The protagonist reflects on the journey he has undertaken, the isolation he continues to live in, and determines to emerge to continue the fight for social justice for Black people. While the text doesn’t state explicitly that he eventually got out of the underground coal heap, it seems likely that he does based on the book’s earlier chapters and the improbability of him surviving underground in a literal sense. However, the protagonist’s psychological invisibility continues even after he emerges physically from the manhole—a condition he seems determined either to use to his advantage or to change in the future.
The last section of the book contains events that finally make the protagonist realize that the so-called benevolence of the Brotherhood is an illusion. This realization, and the realization that White leaders tend to view Black people as interchangeable and anonymous, forces the protagonist to sever his concept of self from his association with the Brotherhood. Being forced down into the manhole allows the protagonist, for the first time, to be isolated from the forces that have led him in his journey of self-awareness. He perceives that to the Brotherhood and to White people, he is “invisible,” a revelation that might seem on the surface to be another restriction or oppression. However, the protagonist has discovered the reality of the situation, allowing him to act in more effective ways. He becomes determined to find out how he can truly effect change rather than how other people tell him he can. In other words, he has finally learned to think critically and for himself, a mark of independence and maturity. His coming-of-age journey has reached its final phase.

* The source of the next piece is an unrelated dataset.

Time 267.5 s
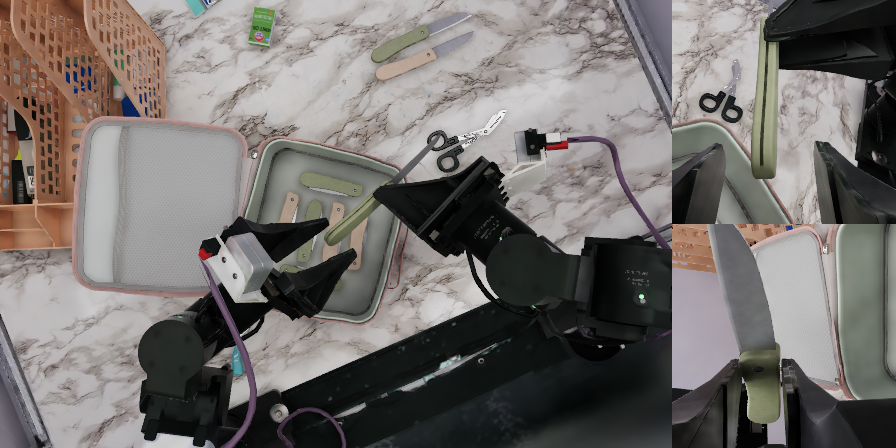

The protagonist’s transformation reaches its apex when he emerges from his isolation and anonymity, ready to reengage with the world given the knowledge he has gained from his experiences. In Joseph Campbell’s “hero’s journey,” he has reached the “return” phase, in which the hero uses the transformation he has undergone to return to the world in a new and deeper way. The protagonist still believes there is a way to work for racial change but has come to rely on his own instinct—a trait that he lacked earlier in the book—rather than on outer “authorities” defining who he is and what he should be striving for. Even Ras is an external force trying to lead the protagonist in a particular direction, and the protagonist hurling the spear at him represents a final rejection of all outer authorities.